Ich seufze, mache mich bereit auf verletzende Worte und einem großen Streit, doch zu meiner Überraschung tanzt ein ehrliches Lächeln auf Mom's Lippen, als ich zu ihr sehe.
»Er scheint ganz lieb zu sein«, sagt sie ruhig.
»Ehm ja«, stottere ich und mustere sie verwirrt. Was wird das hier? »Er ist mehr als nur ganz lieb. Er hat ein großes Herz.«
Sie nickt zustimmend und lehnt sich an das Gelände. Sie wirft einen Blick auf die schneeweiße Landschaft. Ein kleines Lächeln zupft an ihren Lippen. In ihren Augen liegt ein Funken von Traurigkeit.

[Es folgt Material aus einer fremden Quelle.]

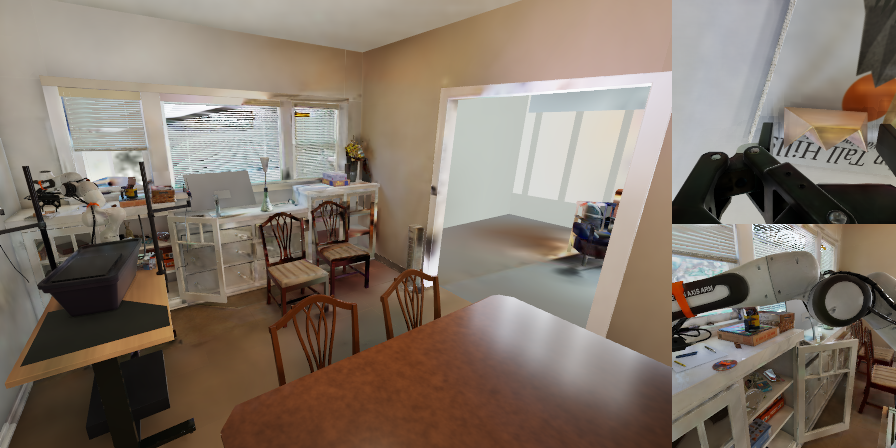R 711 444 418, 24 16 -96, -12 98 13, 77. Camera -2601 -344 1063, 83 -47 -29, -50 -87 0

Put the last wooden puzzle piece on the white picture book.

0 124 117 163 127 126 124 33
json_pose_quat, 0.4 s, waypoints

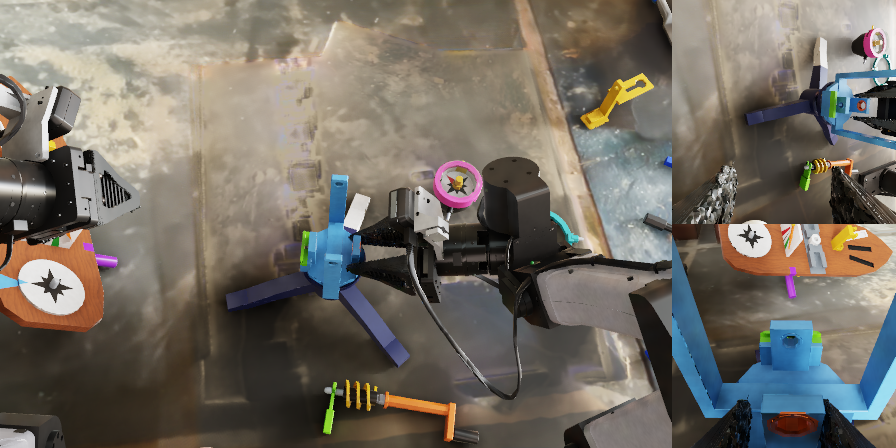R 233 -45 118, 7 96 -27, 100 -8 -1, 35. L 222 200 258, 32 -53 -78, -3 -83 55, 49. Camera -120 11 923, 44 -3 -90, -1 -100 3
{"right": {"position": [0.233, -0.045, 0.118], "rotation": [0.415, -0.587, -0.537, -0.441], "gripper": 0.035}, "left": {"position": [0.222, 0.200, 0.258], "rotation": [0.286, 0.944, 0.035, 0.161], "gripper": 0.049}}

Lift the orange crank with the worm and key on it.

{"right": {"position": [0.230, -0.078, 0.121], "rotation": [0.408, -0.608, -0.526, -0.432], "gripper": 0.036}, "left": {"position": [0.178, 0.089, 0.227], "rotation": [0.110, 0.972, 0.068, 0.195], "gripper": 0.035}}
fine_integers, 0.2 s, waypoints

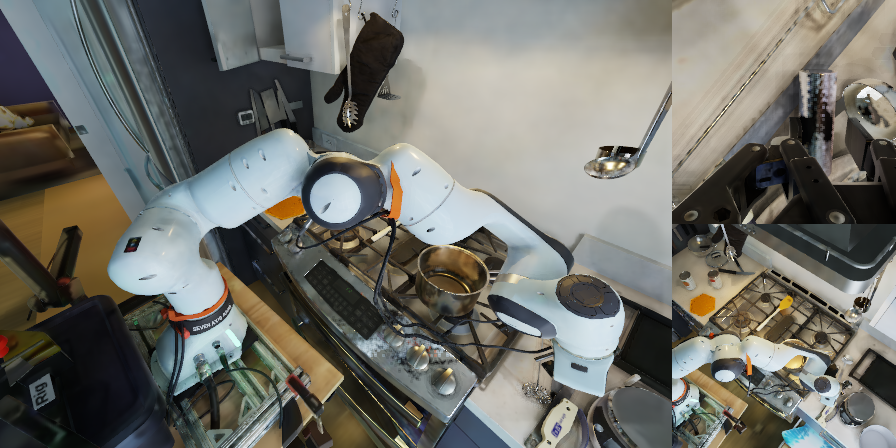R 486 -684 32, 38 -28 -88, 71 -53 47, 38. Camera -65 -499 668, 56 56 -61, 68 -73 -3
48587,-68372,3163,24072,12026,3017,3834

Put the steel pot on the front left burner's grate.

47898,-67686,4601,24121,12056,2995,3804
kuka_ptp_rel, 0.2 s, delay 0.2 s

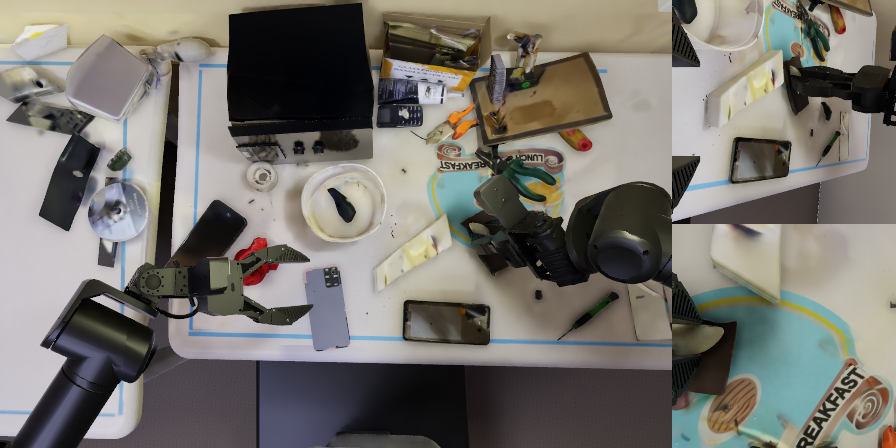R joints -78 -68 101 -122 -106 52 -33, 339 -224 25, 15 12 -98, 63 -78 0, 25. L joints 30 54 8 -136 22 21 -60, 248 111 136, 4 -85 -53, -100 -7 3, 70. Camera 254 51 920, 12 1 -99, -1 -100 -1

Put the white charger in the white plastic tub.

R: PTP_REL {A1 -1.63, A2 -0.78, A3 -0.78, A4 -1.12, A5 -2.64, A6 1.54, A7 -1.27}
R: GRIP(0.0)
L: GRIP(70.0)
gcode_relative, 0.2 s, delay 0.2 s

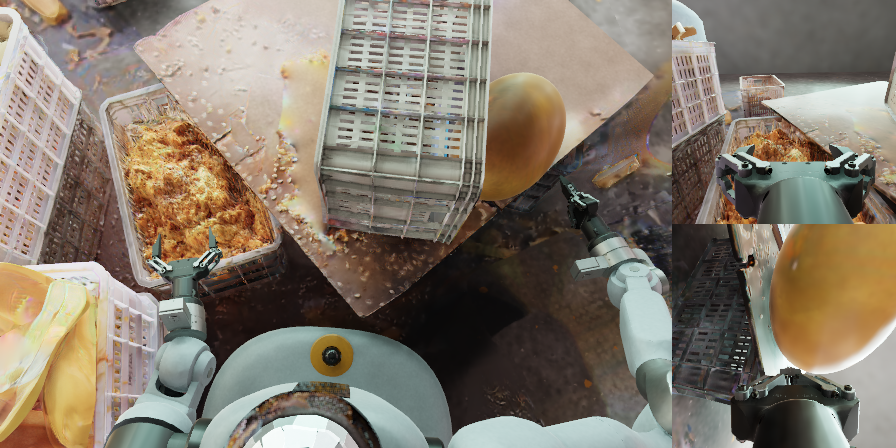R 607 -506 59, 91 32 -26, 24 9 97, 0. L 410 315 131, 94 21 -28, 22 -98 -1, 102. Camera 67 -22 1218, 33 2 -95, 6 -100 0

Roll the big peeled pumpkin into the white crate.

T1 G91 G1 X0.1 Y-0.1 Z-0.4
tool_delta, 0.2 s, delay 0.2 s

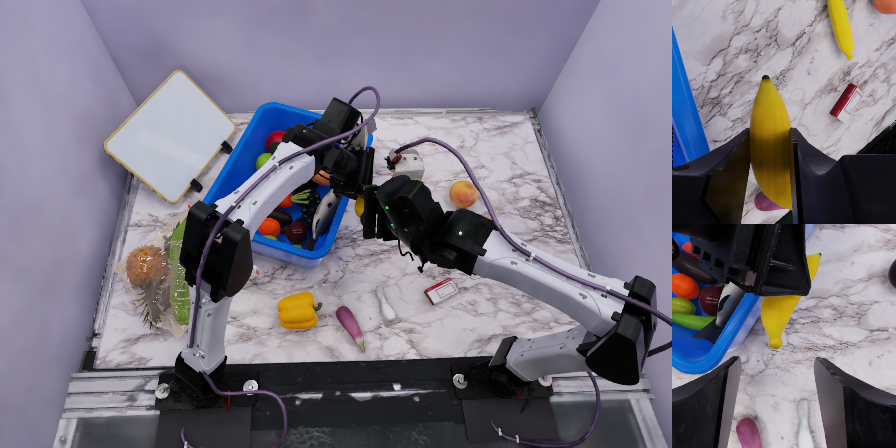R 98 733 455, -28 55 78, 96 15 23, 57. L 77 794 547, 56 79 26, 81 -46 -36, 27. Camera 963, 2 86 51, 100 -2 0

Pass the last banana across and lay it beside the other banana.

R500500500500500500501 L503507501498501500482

»Warum hast du dich nie gemeldet?«, fragt sie. In ihrer Stimme liegt ein bitterer Unterton. »Wir dachten, du hättest dich betrunken und dich kopfüber in den Chicago River gestürzt. Wir haben tagelang nach dir gesucht, aber du warst wie vom Erdboden verschwunden.«
Ich schlucke schwer und stelle mich neben sie. Ich traue mich nicht, sie weiterhin anzusehen und starre streng geradeaus auf den ausgeschaltenen, beleuchteten Brunnen.
»Ich habe nie wieder getrunken«, gebe ich ehrlich zu. »Ich musste nur raus. Ich war eine Zeit lang bei Jace, aber mit dem habe ich mich zerstritten und war dann ein paar Monate auf der Straße.«
Sie schnappt hörbar nach Luft. Ich mustere sie im Augenwinkel, erkenne jedoch nicht genug, um einschätzen zu können, was sie denkt.

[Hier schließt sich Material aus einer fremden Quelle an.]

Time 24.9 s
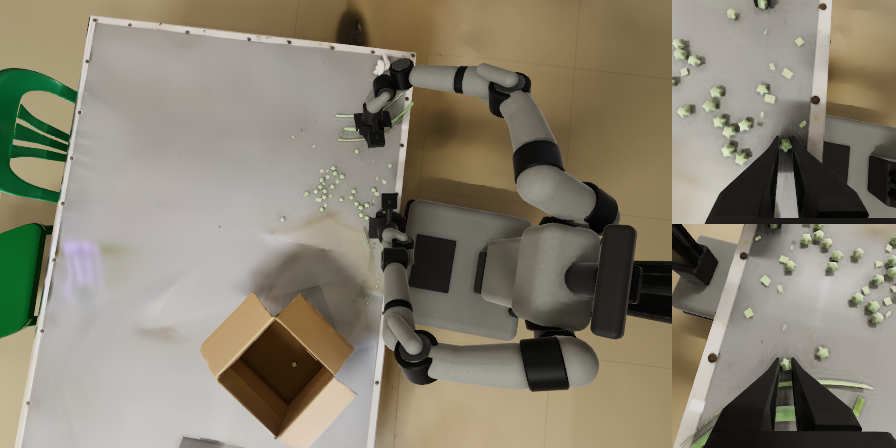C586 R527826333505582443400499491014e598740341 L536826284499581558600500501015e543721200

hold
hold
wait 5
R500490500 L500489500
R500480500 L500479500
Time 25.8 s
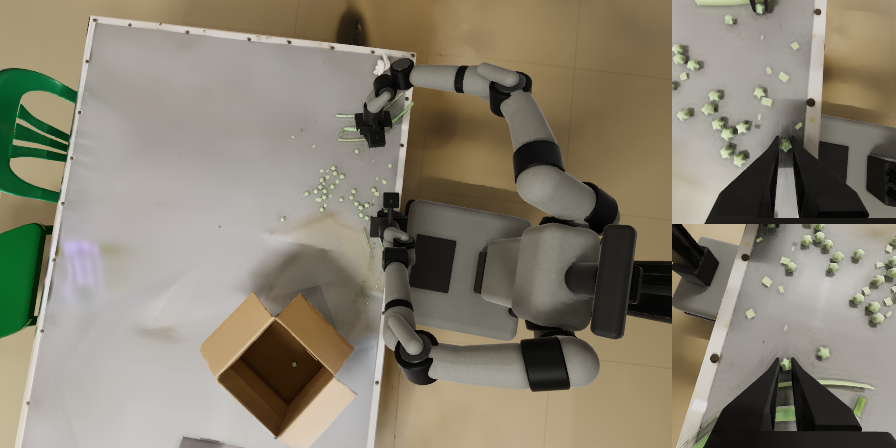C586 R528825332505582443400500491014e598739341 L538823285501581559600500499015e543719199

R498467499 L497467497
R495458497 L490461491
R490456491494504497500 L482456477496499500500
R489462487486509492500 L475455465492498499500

Ich schlucke ein weiteres Mal, doch der Kloß in meinem Hals springt nur höher und wird größer. Er verstopft mir die Luftröhre.
»Es war in Ordnung. Echt. Ab irgendeinem Zeitpunkt habe ich den Hunger nicht mehr gespürt, meinen eigenen Gestank nicht mehr gerochen und sogar herausgefunden, wo man sicher schlafen kann«, erzähle ich ihr, vernehme aber selbst meine heraushörende Unzufriedenheit.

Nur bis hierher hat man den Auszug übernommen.